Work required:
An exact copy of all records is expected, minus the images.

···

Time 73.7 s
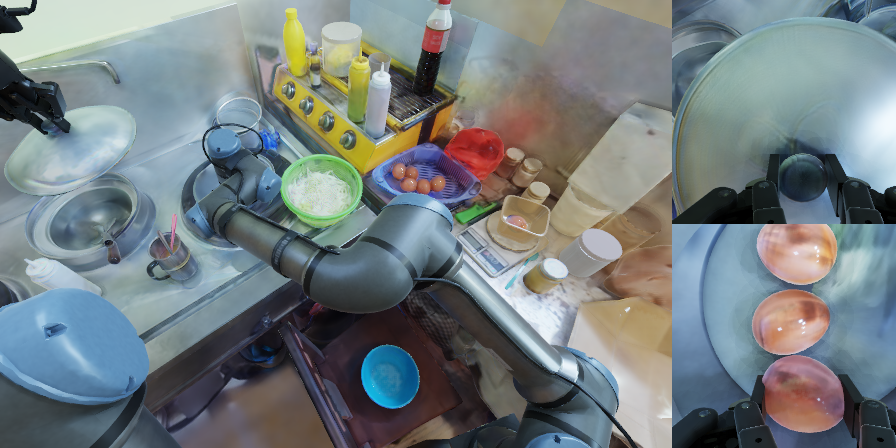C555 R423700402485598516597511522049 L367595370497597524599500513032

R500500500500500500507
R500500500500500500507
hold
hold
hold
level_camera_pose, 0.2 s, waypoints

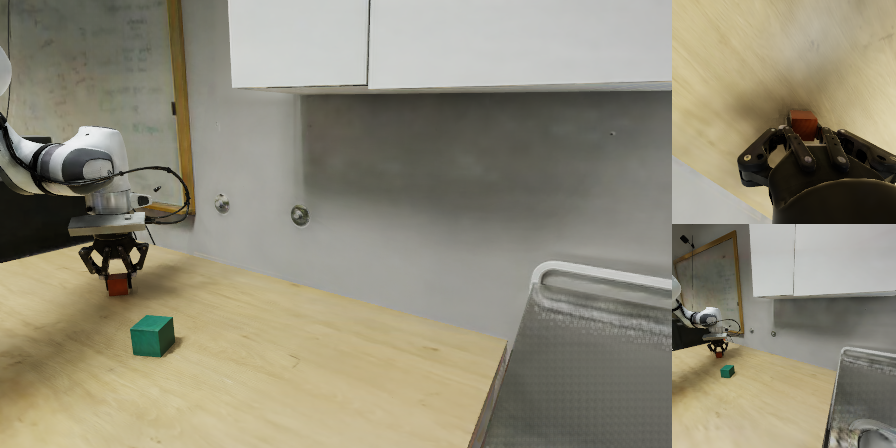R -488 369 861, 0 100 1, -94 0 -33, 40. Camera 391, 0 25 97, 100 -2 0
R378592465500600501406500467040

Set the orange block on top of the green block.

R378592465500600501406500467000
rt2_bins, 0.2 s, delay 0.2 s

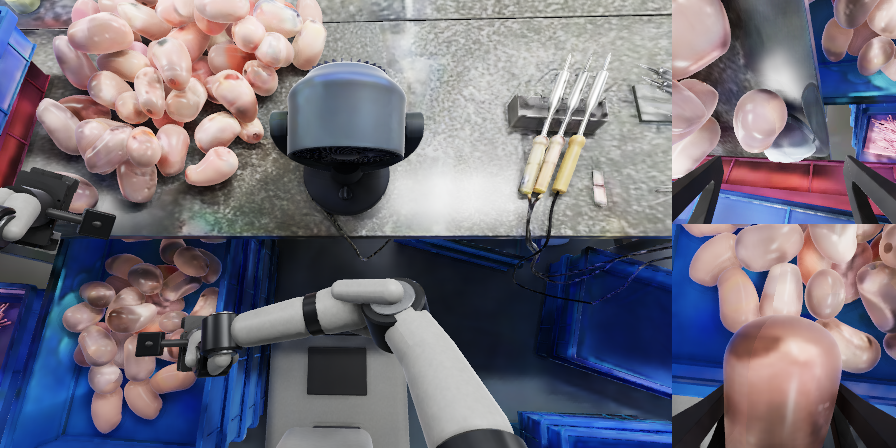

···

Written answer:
Time 73.7 s
C555 R423700402485598516597511522049 L367595370497597524599500513032

R500500500500500500507
R500500500500500500507
hold
hold
hold
level_camera_pose, 0.2 s, waypoints

R -488 369 861, 0 100 1, -94 0 -33, 40. Camera 391, 0 25 97, 100 -2 0
R378592465500600501406500467040

Set the orange block on top of the green block.

R378592465500600501406500467000
rt2_bins, 0.2 s, delay 0.2 s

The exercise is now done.